Advanced Deep Learning OCR Settings

Advanced Deep Learning OCR Settings

Configure Advanced Deep Learning OCR settings such as character gap percentage, vertical misalignment percentage, minimum characters to create a line, flatten, and grammar rules.
Advanced Deep Learning OCR Settings
Setting
Description
Maximum Character Gap Percentage
The maximum horizontal gap between joint characters' boxes is denoted as a percentage of A character height.
Maximum Vertical Misalignment Percentage
The maximum vertical misalignment between joint character boxes is denoted as a percentage of A character height.
Minimum Characters to Create a Line
Determine the minimum number of characters to create a line.
Default value: 1
A line is commonly referred to as a Block or Word for the utilization of this tool.
Flatten
If true, this feature concatenates the words on the line into a single result string. Otherwise, each word is a separate result string.
Grammar Rules
Use grammar rules to check the structure of the text for grammar, character, and formatting constraints, and abbreviations or acronyms.
Pattern Elements detected by Grammar Rules can be:
  • Individual Characters - Escaping operational characters: Use a backslash to treat operational characters as normal: \\, \*, \?, \., \+, \-, \], \[, \), \(.
  • Character Class - a set of characters enclosed within square brackets []. It allows you to match any one character from the specified set. For example:
    • List of characters: [abc] Matches any one of the characters a, b, or c.
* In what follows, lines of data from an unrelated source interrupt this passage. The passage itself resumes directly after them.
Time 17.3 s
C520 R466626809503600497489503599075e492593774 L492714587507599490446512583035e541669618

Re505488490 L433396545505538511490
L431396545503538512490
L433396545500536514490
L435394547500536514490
    • Range: [a-z] Matches any one of the characters from a to z.
    • Mix of them: [a-zA-Z12] Matches any one of the characters from a to z, A to Z, and 1,2.
    • Predefined character classes:
      • \d is equivalent to [0-9]
      • \w corresponds to [a-zA-Z0-9_]
      • . (dot) matches any single character (\w plus special characters )
    Inside a character class, the following characters require escaping with a backslash //,\\, \-, \]. For example, [a.*|] is a valid pattern that matches the characters: a,.,*,|.
  • Chain - an extended string created by concatenating individual characters and character classes. For example:
    • abc - matches text abc
    • [Aa]bc - matches texts: abc and Abc
    • \dabc - matches texts: 0abc, 1abc, ..., 9abc
  • Alternative - used to match one pattern or another. It's a sequence of chains separated by the pipe symbol | in round brackets (). For example:
  • Special Operators - can modify or repeat the preceding expression. For example:
    • * (star): means zero or more occurrences of the preceding expression (in particular, ".*" means any sequence), but tries to match as many characters as possible.
    • + (plus): means one or more occurrences of the preceding element, maximizing the number of characters matched.
    • ? (question mark): means zero or one occurrence of the preceding element, with a preference for one.
    • *? (lazy star): means zero or more occurrences of the preceding expression, but tries to match as few characters as possible.
    • +? (lazy plus): means one or more occurrences, but minimizes the number of characters matched.
    Special operators can be added after the pattern element; for example: [ABC]*, [0-9]?, (ABC|DEF)+. However, special operators cannot be used inside alternative pattern elements.